Kael sentit son cœur battre plus vite. Il se pencha vers le distri-nourriture, comme pour l’examiner, tournant le dos à la caméra.
« Des combinaisons sont stockées dans le sas de décontamination, secteur Alpha-7, casier 12. Code : 7-3-0-1. C’est la date du début de la Guerre des Genres. Une ironie de leur part. Enfilez-les. Suivez Joran. Il ira dans le sous-secteur de calibration des modulateurs de flux neural. Il y a un conduit d’évacuation des déchets organiques. Il débouche à l’extérieur, dans la zone de traitement des eaux usées. C’est surveillé, mais moins. Ensuite… »
La voix hésita, grésilla.
« Ensuite, vous serez seuls. Je ne pourrai plus rien faire. Ils me surveillent de près depuis votre capture. Ceci est mon dernier geste. »

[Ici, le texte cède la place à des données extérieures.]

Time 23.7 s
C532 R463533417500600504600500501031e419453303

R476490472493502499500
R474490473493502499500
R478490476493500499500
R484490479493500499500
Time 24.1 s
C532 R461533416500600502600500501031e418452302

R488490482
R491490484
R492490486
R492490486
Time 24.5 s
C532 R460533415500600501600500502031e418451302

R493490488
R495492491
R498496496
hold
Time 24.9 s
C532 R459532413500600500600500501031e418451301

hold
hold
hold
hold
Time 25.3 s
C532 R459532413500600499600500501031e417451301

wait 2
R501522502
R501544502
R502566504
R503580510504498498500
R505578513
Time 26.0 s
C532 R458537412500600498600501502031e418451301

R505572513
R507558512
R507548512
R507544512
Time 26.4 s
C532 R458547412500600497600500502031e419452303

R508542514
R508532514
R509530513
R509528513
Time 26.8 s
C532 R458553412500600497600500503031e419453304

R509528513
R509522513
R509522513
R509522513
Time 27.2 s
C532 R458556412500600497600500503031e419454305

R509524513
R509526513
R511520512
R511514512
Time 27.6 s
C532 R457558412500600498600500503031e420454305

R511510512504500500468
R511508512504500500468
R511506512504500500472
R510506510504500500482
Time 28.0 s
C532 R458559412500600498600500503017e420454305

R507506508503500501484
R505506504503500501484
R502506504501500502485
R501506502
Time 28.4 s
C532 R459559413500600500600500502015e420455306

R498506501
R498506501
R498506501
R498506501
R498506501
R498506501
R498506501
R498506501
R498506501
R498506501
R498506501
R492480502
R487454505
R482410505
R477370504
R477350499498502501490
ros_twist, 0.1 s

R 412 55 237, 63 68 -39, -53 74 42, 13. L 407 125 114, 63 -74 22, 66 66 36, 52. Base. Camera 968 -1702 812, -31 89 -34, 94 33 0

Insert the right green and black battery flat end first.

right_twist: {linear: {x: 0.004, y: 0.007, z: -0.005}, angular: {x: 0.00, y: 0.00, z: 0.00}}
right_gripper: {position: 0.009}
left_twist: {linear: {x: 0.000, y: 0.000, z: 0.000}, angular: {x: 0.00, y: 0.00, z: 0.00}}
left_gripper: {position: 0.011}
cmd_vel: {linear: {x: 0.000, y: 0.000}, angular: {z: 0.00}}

« Pourquoi ? » murmura Kael, les lèvres à peine entrouvertes.
Le silence dura quelques secondes, chargé de parasites.
« Parce que j’ai dit oui, moi, il y a dix ans, » répondit la voix, soudain épuisée, vieillie. « Et je vois mon visage dans chaque nouveau lit qu’on ajoute au champ. Allez. Et ne vous faites pas repérer. Quatre heures. »
Le grésillement cessa.
Le silence revint, mais à présent, il crépitait de possibilités dangereuses. Kael regarda Seren. Elle le fixait, les yeux écarquillés. La fracture était toujours là, mais un pont fragile venait de se jeter par-dessus. Un pont fait de fuite et de trahison.
Quatre heures. Le temps de décider s’ils traversaient ensemble, ou s’ils se séparaient pour de bon.